Well, as society president, one of the things that we were trying to do was to work with other societies to figure out how we could get reliability implemented across - well basically we wanted reliability engineering to become a household word. So we were developing and setting up educational programs. We had training programs. We had symposia. There was the reliability magazine that was issued six times a year or something like that. It still is, probably. So the idea was primarily to educate people about reliability, get them interested in it, see what new techniques we could get developed. How could you spread the word about those things? And, of course, to make money. We did that by running symposia, running training programs and so forth. One of the symposiums that we were a member of was the Annual Reliability and Maintainability Symposium which in 2004 had its 50th anniversary. I chaired that in 1997. After retiring in 2003 I've stayed in touch with the people but I really haven't been doing anything in the society. It's time to let the younger people move in.

Hochheiser:

Have you maintained your membership?

McAfee:

Of course. I am a life member. But, yes I think it's well worthwhile. The magazines are fun; the literature you can get and the fact that they now have so much stuff online. You can go in and find information on almost any topic you want. So, so yes. I have maintained my membership. I've also maintained contacts with the people that I worked with.

Larger IEEE and ASQC

Hochheiser:

Another IEEE question: you were president of the society; that put you on the Technical Activities Board with the other professional society members?

McAfee:

Well actually I guess I was on that board for two years. One as vice president and one as president because it was sort of like, okay we keep the thing, you just don't drop off and hand it off to somebody new.

Hochheiser:

For two years.

So you had a bit of exposure to the overall IEEE?

McAfee:

Yes.

Hochheiser:

Do you have any recollections of what TAB meetings or board series were like?

McAfee:

Not really. It was a long time ago. And I don’t remember getting bored enough to go to sleep or any confrontation or anything that came up that was really a hot issue for discussion. I remember going to meetings, but I just don't remember much about them.

Hochheiser:

Were you also active in ASQC?

McAfee:

Yes, I joined ASQC before I joined IRE. And when I joined ASQC I guess it was because a local section was having a revolt against the national group. They decided that they needed a woman in the local set of officers and elected me Chairman. I've always been convinced that Atchison Duncan and all those people were really telling the national organization we're going to stick it in your eye. I also joined the Electronics Division of ASQC and eventually was elected Chairman. Obviously I must have done that well enough because I was elected executive secretary of the society, and I went on to serve as regional director for several years.
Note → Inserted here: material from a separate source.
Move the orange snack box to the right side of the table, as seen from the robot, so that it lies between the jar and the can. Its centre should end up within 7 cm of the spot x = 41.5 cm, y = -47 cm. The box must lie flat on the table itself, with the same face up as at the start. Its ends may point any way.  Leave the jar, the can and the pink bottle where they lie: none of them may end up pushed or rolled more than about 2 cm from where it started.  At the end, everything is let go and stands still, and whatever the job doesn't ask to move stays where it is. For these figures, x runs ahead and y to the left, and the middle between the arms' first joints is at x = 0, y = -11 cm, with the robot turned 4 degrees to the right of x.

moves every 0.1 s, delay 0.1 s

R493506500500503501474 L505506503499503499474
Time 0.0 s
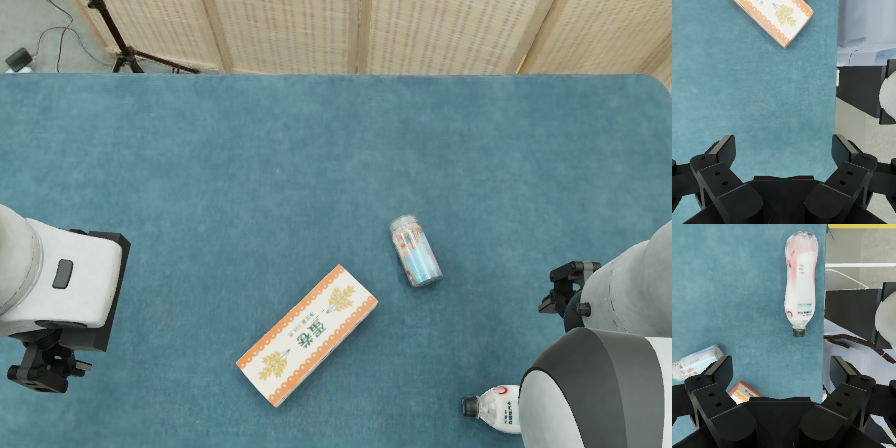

But again as I got more active in IEEE, I got less active in ASQC because there's only so much you can do.

Hochheiser:

Okay. Well we've gone through your career. I've asked you about IEEE. I'm out of questions but if you have anything you'd like to add, anything that I neglected to ask you about I’d certainly be happy to hear.

McAfee:

Well we've covered a lot of territory here in this short period of time and I really can't think of anything else to add. It's been fun. Thank you very much.

Hochheiser:

Well thank you for being willing to come here and tell us about your career.

McAfee:

Well I'm happy to do so, but thank you.

Addendum: Some things that weren’t covered in this interview were my service on the Army Science Board. I was appointed by the Secretary of the Army to three two-year terms on the Board. President Reagan also appointed me to serve a three-year term on the President’s Commission on the National Medal of Science.